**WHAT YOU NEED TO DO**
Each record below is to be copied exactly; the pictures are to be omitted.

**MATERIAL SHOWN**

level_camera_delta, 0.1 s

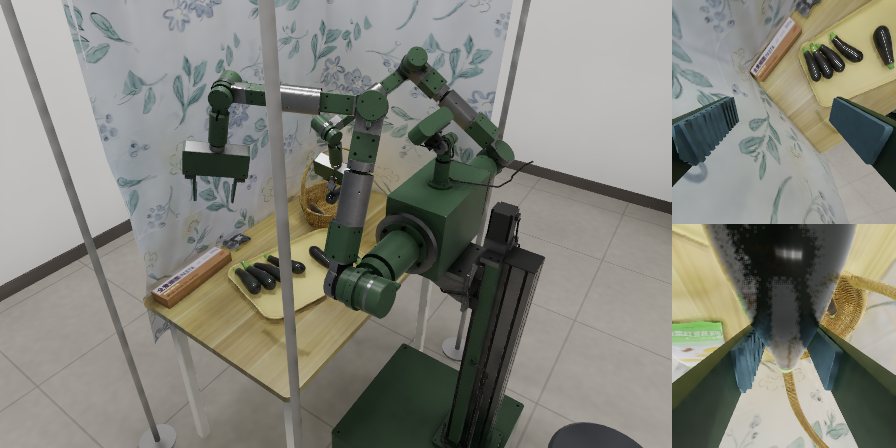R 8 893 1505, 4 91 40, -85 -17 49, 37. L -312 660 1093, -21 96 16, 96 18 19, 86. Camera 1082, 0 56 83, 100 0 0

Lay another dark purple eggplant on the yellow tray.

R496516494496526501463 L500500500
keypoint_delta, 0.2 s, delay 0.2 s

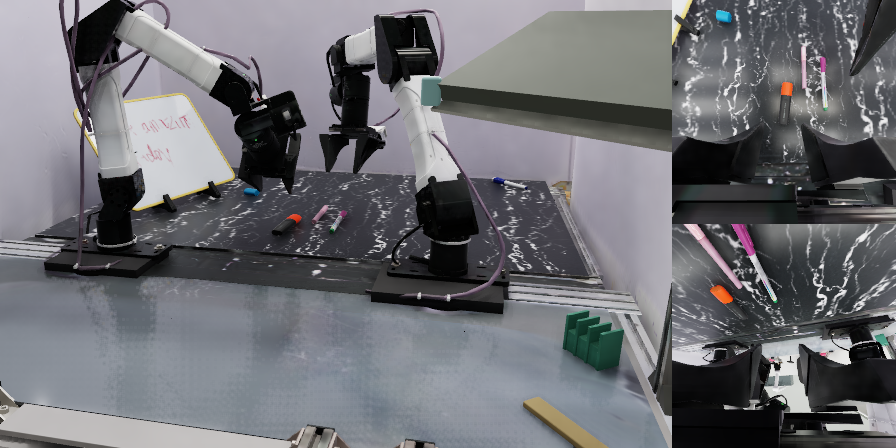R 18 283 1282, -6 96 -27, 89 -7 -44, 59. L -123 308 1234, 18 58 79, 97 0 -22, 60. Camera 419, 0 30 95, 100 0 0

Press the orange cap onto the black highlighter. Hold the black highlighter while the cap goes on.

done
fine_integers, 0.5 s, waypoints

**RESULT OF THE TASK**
level_camera_delta, 0.1 s

R 8 893 1505, 4 91 40, -85 -17 49, 37. L -312 660 1093, -21 96 16, 96 18 19, 86. Camera 1082, 0 56 83, 100 0 0

Lay another dark purple eggplant on the yellow tray.

R496516494496526501463 L500500500
keypoint_delta, 0.2 s, delay 0.2 s

R 18 283 1282, -6 96 -27, 89 -7 -44, 59. L -123 308 1234, 18 58 79, 97 0 -22, 60. Camera 419, 0 30 95, 100 0 0

Press the orange cap onto the black highlighter. Hold the black highlighter while the cap goes on.

done
fine_integers, 0.5 s, waypoints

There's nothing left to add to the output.